Comment 5 Rudolf Kollien 2004-07-07 16:22:03 UTC
I meant Outlook AND Outlook Express >= 5.x 
Versions above not tested.
Comment 6 Ingo Klöcker 2004-07-08 17:03:49 UTC
Sorry, but we can't change this because some interpreters (like bash) choke on wrong line endings. (Don't ask me why.) So we have to convert the line endings of _text_ files to the native line endings.

But we could probably detect text files with non-native line endings and attach them as application/octet-stream. And we could add an option Save as binary. But those are wishes.

BTW, you can manually change the content type to application/octet-stream by changing the properties of the attachment.
Comment 7 Rudolf Kollien 2004-07-08 17:26:44 UTC
>BTW, you can manually change the content type to application/octet-stream by changing the properties of the attachment. 

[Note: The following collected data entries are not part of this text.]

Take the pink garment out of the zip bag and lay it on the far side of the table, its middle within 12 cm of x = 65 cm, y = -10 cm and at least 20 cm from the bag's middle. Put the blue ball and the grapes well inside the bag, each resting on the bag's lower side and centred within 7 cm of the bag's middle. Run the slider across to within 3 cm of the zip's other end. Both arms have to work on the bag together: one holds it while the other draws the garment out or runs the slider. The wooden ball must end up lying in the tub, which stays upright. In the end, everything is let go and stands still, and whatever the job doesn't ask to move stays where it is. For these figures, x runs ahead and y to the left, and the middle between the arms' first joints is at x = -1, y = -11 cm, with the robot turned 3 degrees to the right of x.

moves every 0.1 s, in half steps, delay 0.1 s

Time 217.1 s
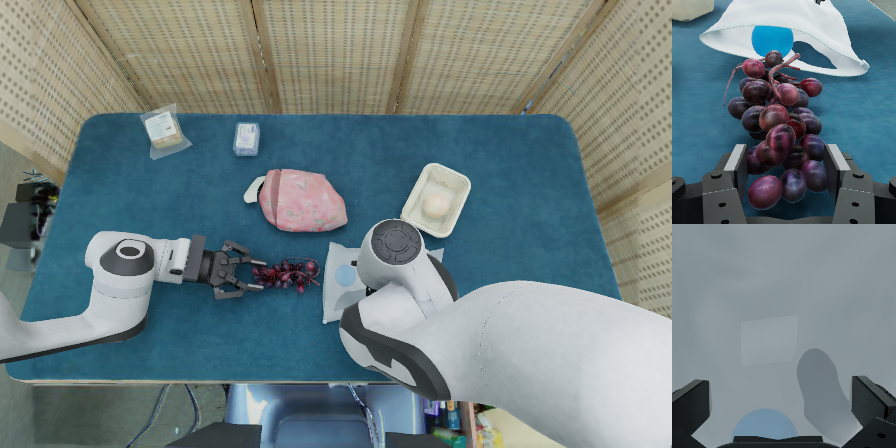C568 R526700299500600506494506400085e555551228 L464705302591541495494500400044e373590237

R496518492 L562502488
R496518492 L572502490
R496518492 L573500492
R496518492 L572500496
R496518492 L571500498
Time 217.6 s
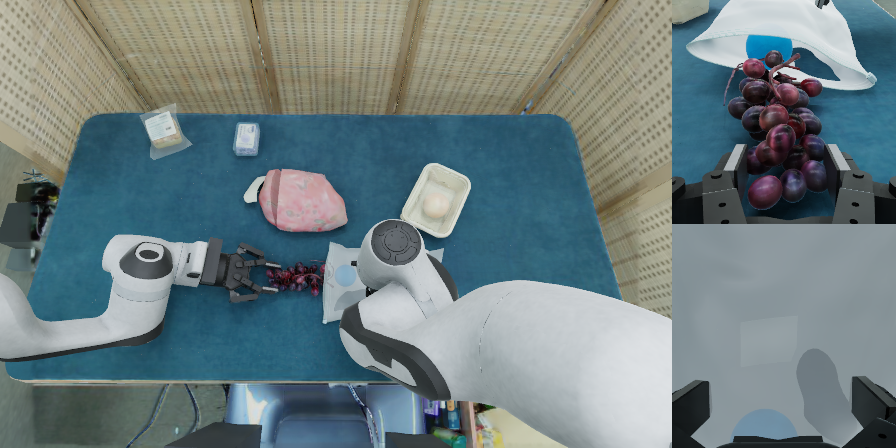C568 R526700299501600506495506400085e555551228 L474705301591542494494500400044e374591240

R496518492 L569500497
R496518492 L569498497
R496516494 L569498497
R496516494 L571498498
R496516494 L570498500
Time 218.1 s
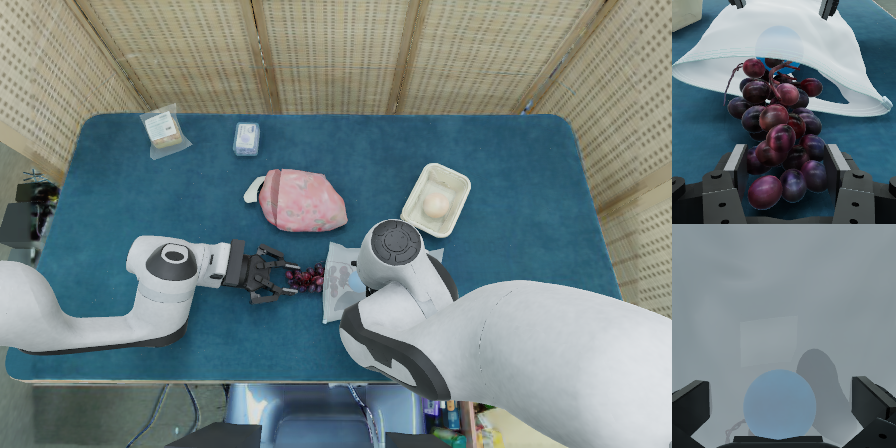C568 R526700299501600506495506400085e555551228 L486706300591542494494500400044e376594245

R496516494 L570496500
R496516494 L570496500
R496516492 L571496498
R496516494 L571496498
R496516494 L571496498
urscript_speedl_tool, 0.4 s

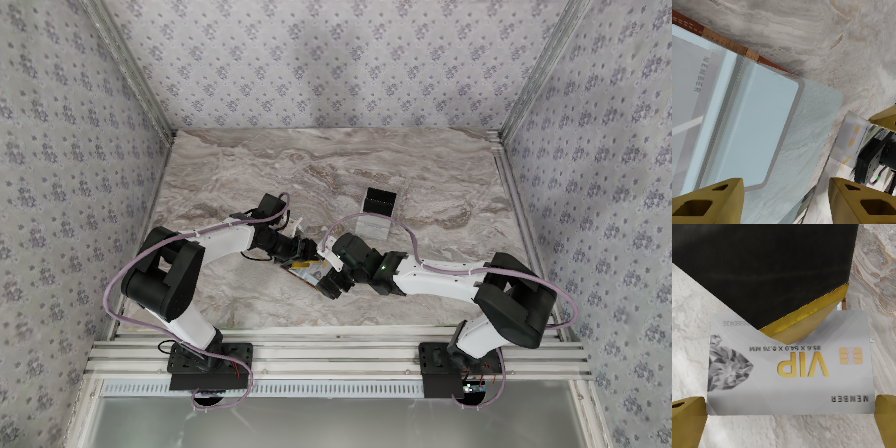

This is the current workaround. But therefore i have to forward the email to myself to correctly save the attachments. I will post a wish for "save as binary".

>But we could probably detect text files with non-native line endings and attach them as application/octet-stream.

The problem is, that these files are NOT textfiles but detected as such. Only the Outlook family of M$ detect the files correct as binary. 
Comment 8 Ingo Klöcker 2005-05-16 16:30:43 UTC
I'm reviewing this wish again and have a few questions:

Those files should obviously be treated not as text but as binary. So if the sending MUA declares the attachment to be of type text/plain then the receiving MUA can't know that this is wrong. The only reasonable solution to counter this bug in the sending MUA is to offer a "Save as binary" option in the receiving MUA. You said you'd file another wish for this, so I consider the "receiving MUA" part of this wish to be covered by this other wish.

So what remains is the "sending MUA" part. If I understood correctly then KMail doesn't handle this correctly, i.e. it thinks the files are of type text/plain although they are not. Now it's very difficult to fix this problem since files which only use one type of line ending (i.e. either crlf or lf) should be treated as text files (because they usually are text files). Only files with mixed "line endings" could be treated as binary (i.e. application/octet-stream) by default. For files which look like text files although they are not you'll always have to change the content-type manually which is possible with KMail.

So summing up what remains to do is treating to-be-attached files with mixed line endings as application/octet-stream.
Comment 9 Myriam Schweingruber 2012-08-18 08:49:23 UTC
Thank you for your feature request. Kmail1 is currently unmaintained so we are closing all wishes. Please feel free to reopen a feature request for Kmail2 if it has not already been implemented.
Thank you for your understanding.
Comment 10 Luigi Toscano 2012-08-19 00:51:45 UTC
Instead of creating a new feature request, please confirm here if the wishlist is still valid for kmail2.